To conduct EFA on 24 input variables using only 180 observations means that you have sparse data with which to estimate many relationships.  I’m not saying this approach is out of the question, but it should be helpful to reduce the number of inputs, ideally on theoretical grounds.  Variables that on their face seem unrelated to any other group of variables, or that seem almost completely redundant with other individual ones, would be best dropped.  With N=180, your solution(s) would inspire more confidence if the inputs were reduced to perhaps 15.  But then, can you describe the audience for this analysis, and what they prioritize?

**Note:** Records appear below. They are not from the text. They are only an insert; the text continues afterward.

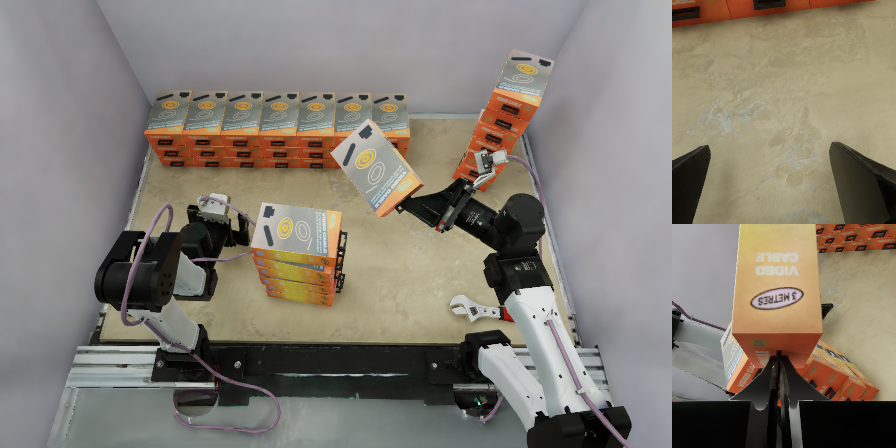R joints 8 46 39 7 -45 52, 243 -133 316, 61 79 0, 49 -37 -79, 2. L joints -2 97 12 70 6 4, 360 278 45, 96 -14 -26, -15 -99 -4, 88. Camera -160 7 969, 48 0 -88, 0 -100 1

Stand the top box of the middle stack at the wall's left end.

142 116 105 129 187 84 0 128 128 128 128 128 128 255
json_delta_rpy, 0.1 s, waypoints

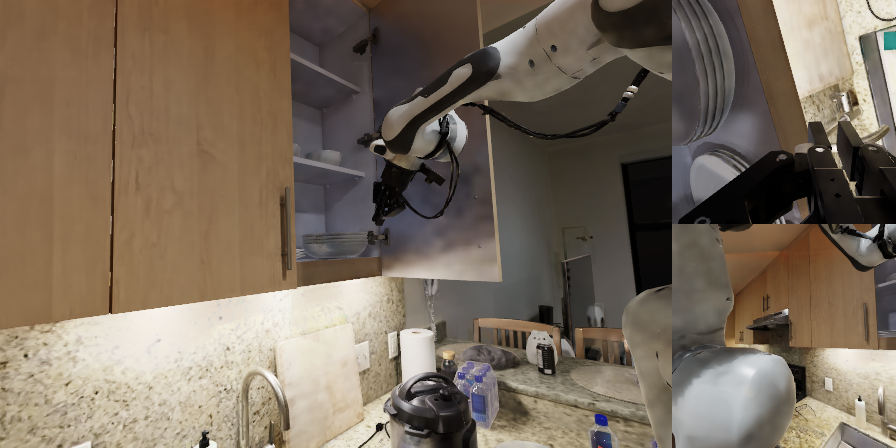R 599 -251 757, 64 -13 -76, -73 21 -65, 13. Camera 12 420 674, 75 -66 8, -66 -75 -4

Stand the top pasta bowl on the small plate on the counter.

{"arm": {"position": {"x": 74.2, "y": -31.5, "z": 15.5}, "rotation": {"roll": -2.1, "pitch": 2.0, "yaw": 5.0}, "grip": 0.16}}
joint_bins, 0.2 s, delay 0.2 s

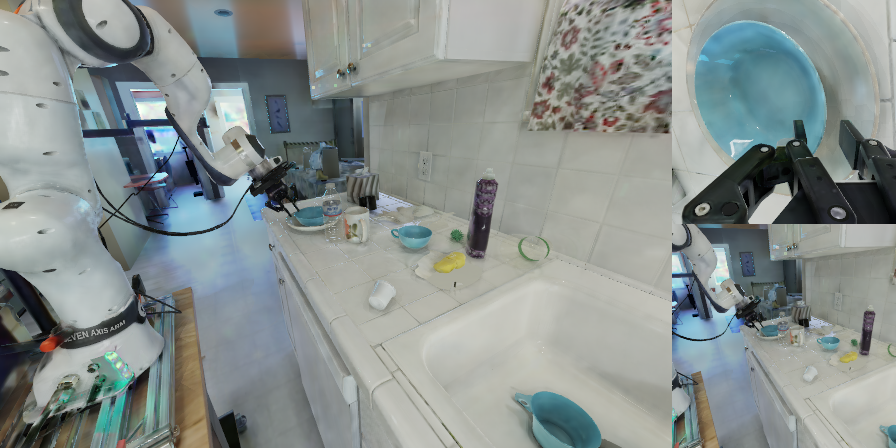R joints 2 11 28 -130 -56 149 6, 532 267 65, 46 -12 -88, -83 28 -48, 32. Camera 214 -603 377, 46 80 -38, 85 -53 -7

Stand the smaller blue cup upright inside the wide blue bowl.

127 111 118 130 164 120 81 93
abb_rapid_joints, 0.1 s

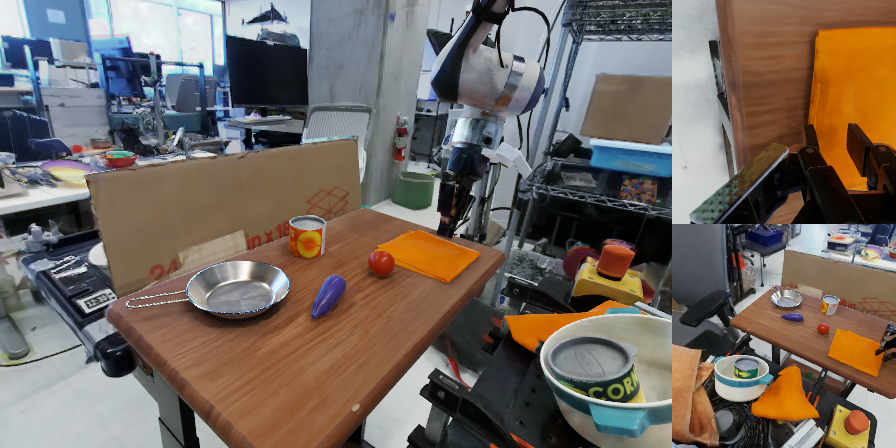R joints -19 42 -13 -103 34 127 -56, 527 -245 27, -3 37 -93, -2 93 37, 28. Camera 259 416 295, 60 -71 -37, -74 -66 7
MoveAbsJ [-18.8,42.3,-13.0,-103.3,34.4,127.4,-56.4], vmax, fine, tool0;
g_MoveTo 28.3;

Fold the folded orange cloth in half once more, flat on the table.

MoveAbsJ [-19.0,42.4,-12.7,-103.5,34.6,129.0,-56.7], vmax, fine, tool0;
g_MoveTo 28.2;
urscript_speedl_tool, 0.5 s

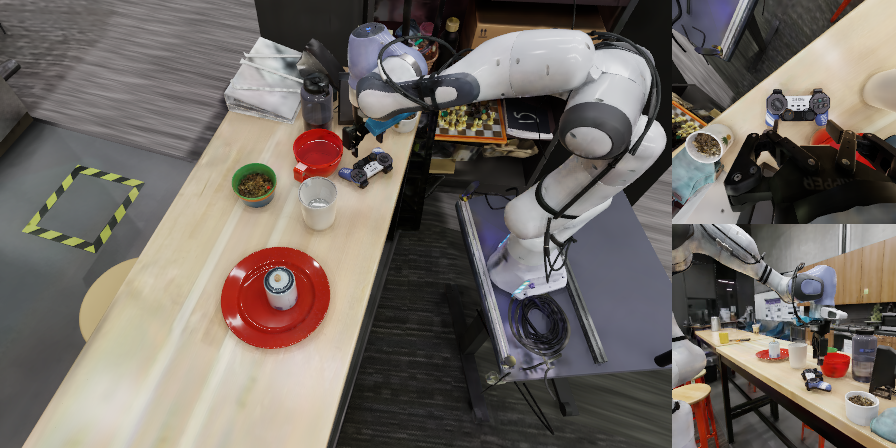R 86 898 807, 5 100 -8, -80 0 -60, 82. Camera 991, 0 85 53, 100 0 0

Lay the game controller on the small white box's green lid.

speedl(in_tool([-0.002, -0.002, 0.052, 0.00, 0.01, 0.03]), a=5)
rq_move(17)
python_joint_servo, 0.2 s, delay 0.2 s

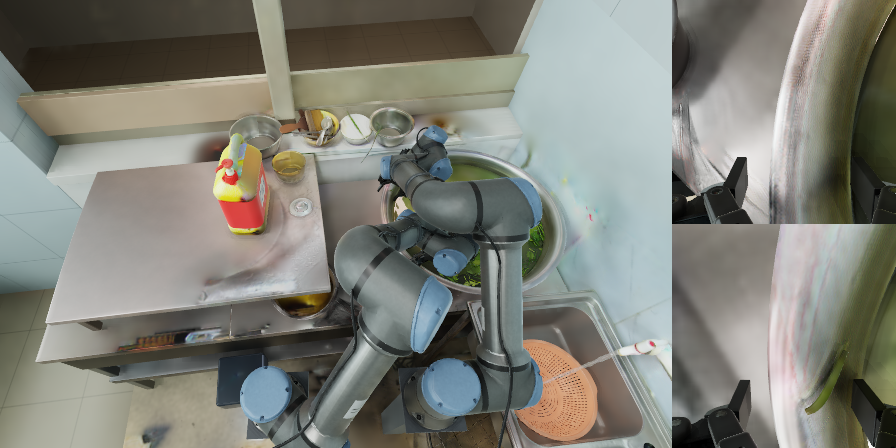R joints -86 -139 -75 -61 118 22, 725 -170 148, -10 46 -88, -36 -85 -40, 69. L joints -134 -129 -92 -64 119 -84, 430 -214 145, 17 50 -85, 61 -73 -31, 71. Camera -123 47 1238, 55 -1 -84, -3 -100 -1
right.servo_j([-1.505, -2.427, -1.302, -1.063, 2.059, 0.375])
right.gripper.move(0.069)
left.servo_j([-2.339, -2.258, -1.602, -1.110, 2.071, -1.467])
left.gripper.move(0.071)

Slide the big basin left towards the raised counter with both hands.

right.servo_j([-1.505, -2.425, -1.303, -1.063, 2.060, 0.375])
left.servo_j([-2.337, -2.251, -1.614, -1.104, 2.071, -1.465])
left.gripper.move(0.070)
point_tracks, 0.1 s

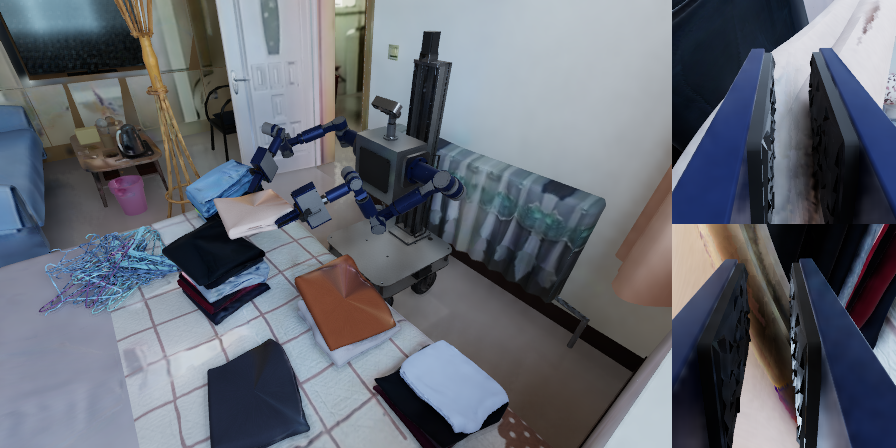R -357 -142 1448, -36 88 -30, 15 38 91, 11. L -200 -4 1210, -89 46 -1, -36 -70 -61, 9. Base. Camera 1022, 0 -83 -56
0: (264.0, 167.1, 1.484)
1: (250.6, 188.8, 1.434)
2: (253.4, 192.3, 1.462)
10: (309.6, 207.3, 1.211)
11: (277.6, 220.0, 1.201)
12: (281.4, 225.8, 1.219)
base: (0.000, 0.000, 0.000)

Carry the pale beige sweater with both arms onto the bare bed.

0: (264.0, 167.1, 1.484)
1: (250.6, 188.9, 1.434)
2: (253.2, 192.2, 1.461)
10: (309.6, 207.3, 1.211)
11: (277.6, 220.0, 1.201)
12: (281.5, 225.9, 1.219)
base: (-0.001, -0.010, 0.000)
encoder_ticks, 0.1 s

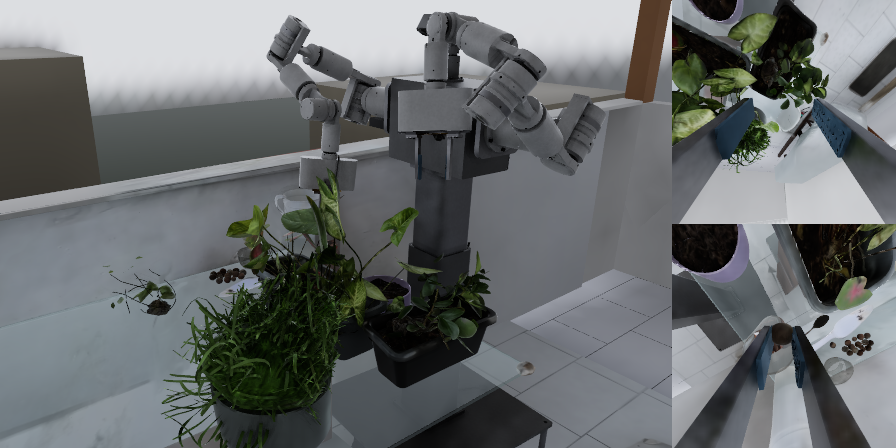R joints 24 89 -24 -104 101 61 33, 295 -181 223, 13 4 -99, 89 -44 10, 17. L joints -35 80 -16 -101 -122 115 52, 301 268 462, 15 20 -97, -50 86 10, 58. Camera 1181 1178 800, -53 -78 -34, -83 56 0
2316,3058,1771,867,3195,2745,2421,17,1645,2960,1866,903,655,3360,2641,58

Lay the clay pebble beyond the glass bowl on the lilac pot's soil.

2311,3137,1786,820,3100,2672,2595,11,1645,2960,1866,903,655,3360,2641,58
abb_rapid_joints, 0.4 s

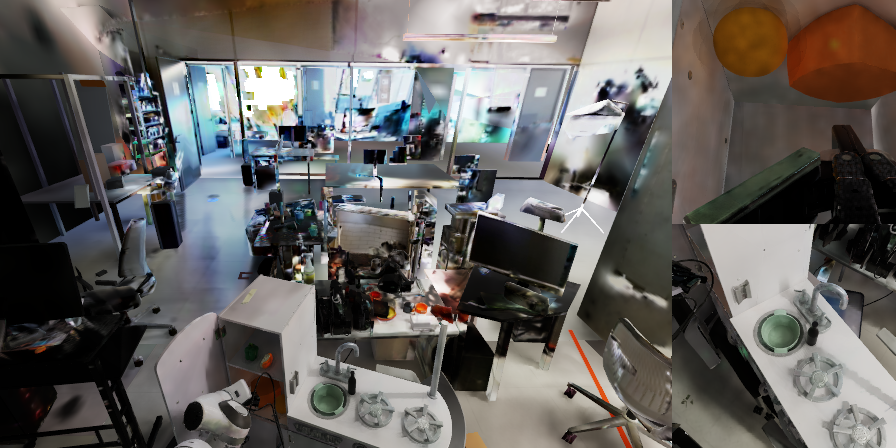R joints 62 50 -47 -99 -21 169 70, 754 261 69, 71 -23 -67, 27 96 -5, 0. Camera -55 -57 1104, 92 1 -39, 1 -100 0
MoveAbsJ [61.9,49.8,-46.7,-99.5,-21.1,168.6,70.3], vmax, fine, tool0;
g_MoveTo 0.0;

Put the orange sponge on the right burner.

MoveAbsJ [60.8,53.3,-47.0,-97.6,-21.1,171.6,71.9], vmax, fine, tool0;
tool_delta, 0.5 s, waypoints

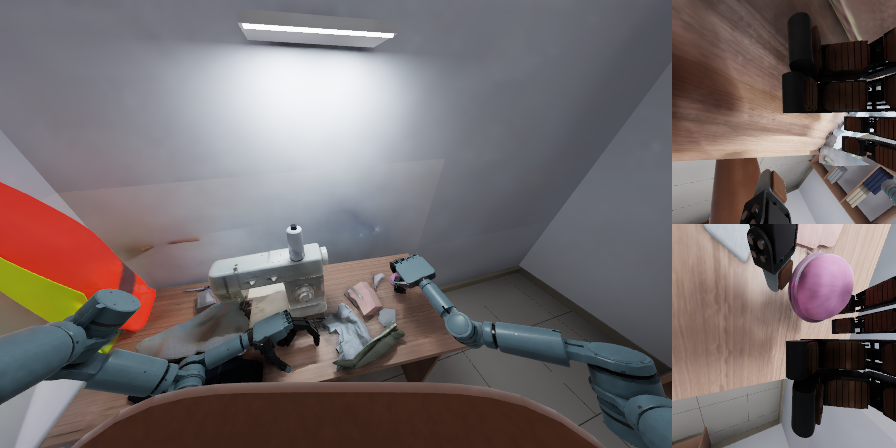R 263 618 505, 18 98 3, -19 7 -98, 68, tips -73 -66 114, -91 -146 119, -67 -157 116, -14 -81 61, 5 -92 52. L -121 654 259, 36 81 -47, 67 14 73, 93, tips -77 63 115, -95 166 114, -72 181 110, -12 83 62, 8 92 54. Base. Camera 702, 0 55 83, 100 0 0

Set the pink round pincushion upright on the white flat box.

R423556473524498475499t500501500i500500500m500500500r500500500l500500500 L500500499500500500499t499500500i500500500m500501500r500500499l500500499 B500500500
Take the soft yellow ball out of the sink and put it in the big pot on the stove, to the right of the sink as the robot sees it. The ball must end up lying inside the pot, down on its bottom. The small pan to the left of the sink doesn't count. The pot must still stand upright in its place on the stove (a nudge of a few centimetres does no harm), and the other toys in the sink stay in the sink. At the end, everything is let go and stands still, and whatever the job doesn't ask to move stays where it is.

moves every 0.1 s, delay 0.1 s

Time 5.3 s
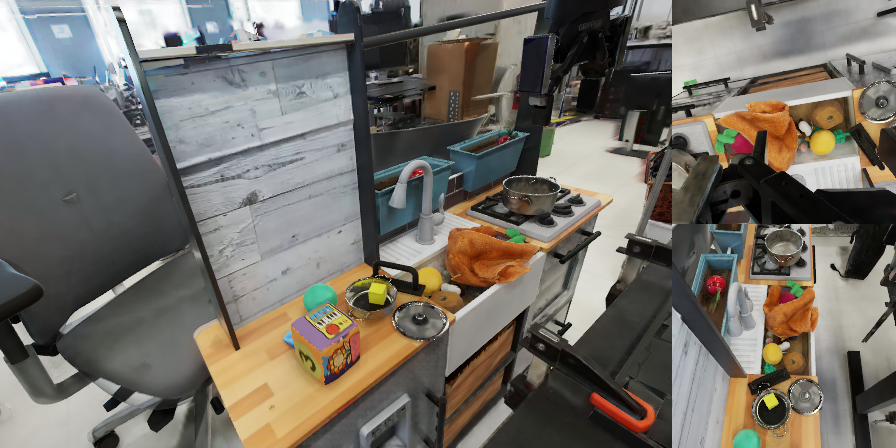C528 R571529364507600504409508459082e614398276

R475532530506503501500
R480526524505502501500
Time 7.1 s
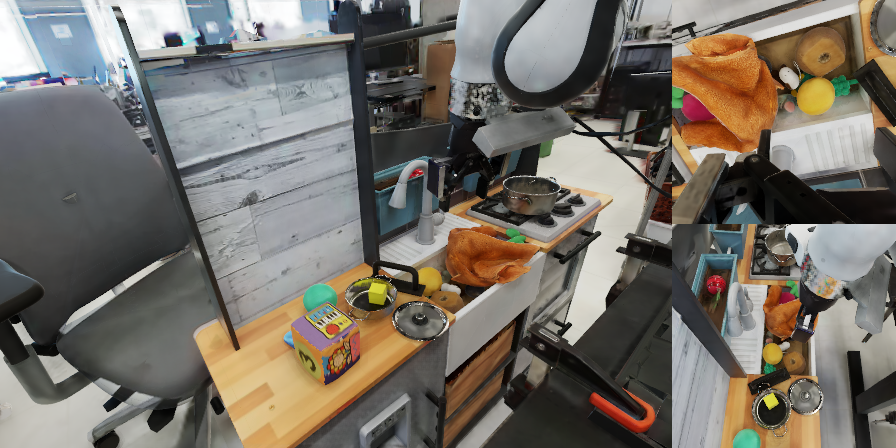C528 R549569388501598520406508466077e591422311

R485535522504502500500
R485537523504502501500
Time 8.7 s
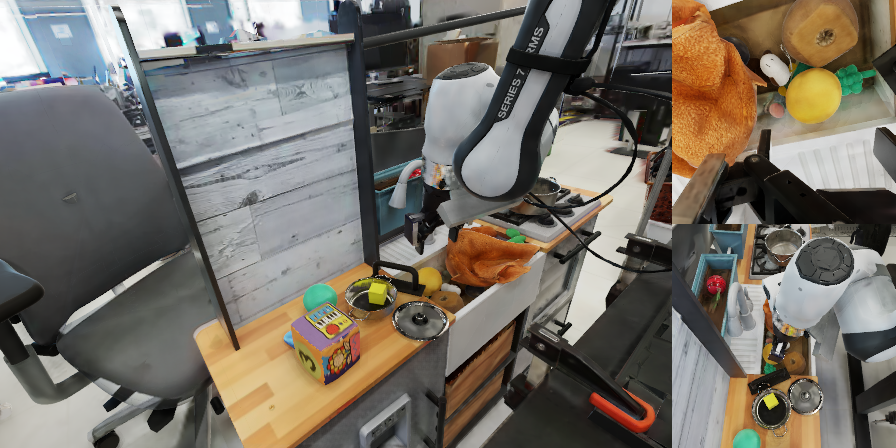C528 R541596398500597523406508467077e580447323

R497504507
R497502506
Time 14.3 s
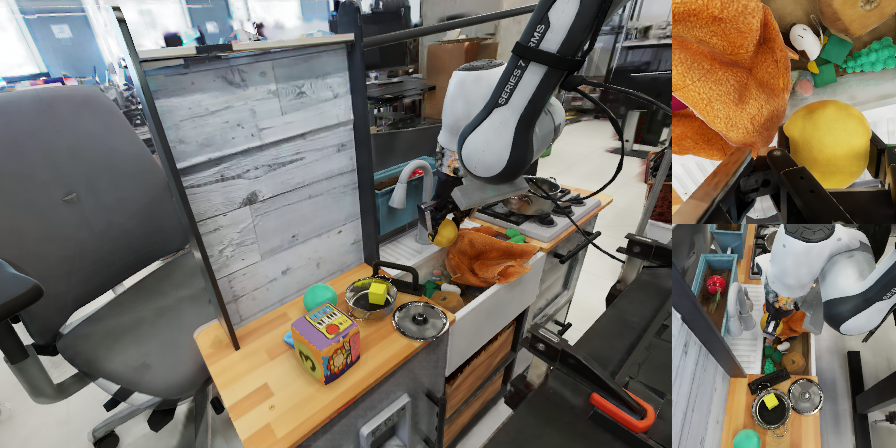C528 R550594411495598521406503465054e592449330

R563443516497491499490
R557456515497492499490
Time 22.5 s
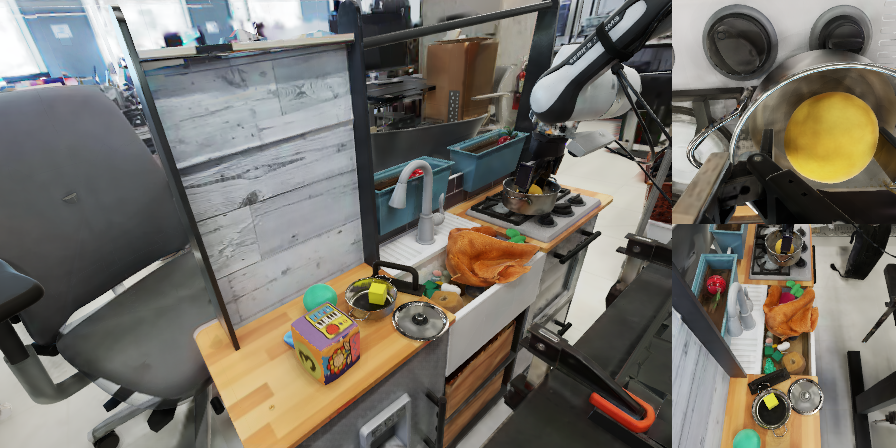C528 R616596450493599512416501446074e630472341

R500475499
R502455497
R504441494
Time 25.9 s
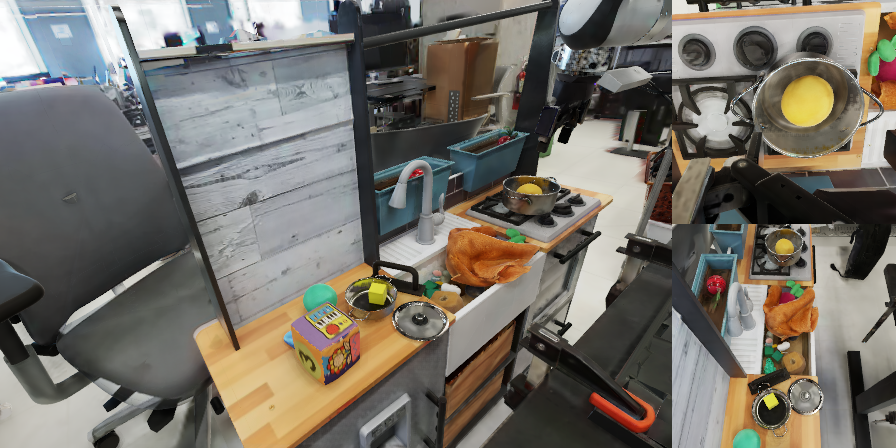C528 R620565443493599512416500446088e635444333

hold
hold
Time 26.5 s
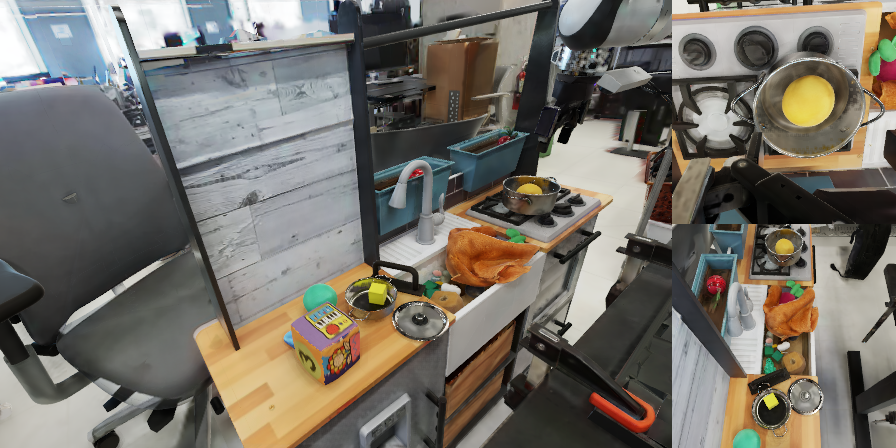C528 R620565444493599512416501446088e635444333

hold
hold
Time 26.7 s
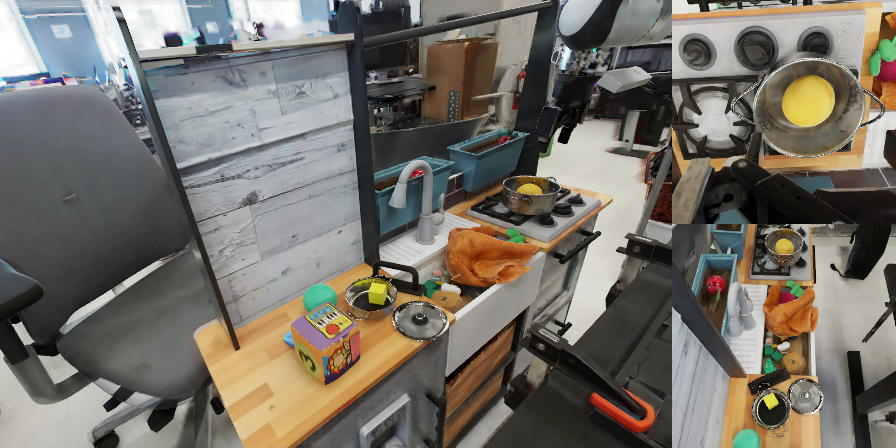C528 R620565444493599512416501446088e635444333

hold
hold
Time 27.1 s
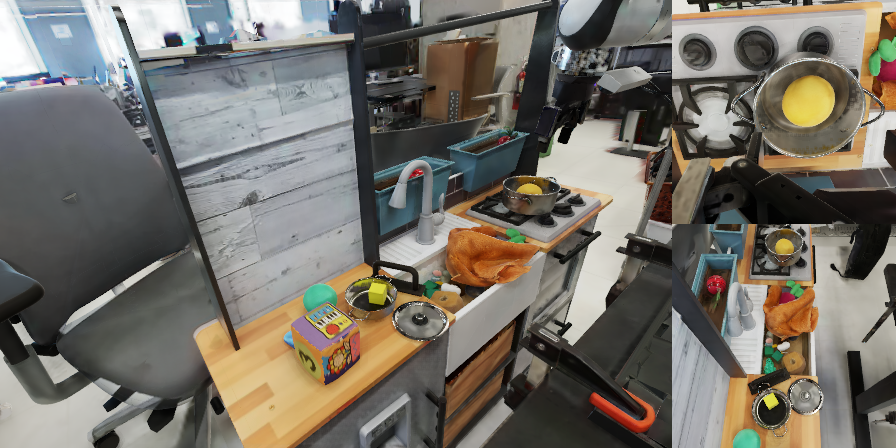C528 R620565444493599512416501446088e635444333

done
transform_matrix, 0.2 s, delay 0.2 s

For choosing the best number of factors to extract, currently the favored methods don’t include the Kaiser-Guttman rule.  It is wickedly parodied in Preacher, K. J., & MacCallum, R. C. (2003). Repairing Tom Swift's electric factor analysis machine. Understanding Statistics, 2, 13-32, http://www.quantpsy.org/pubs/preacher_maccallum_2003.pdf.  It's further discredited in Braeken, J., & van Assen, M. A. L. M. (2017). An empirical Kaiser criterion. Psychological Methods, 22(3),
450-466. http://dx.doi.org/10.1037/met0000074.  Nor is the scree test among those currently favored.  Instead, parallel analysis, the minimum average partial correlation test, and the empirical Kaiser criterion are preferred.
I recommend looking into more of the above-listed aspects of the EFA, and thinking through your results after more iterations, before you proceed to CFA, if you do at all. And then if you do, that you cross-validate to assess the robustness of your CFA solution.  Not with simple split-half cross-validation, since an N of 90 will be almost definitely too small for the task at hand.
Your results for CFI and TLI do not sound necessarily “very good” to me.  You may want to look further into benchmarks for such indicators.
Finally, I would not say definitely Yes or No on the use of Cronbach's alpha to aid in factor-retention decisions.  There are too many other aspects of the process that I would recommend examining further.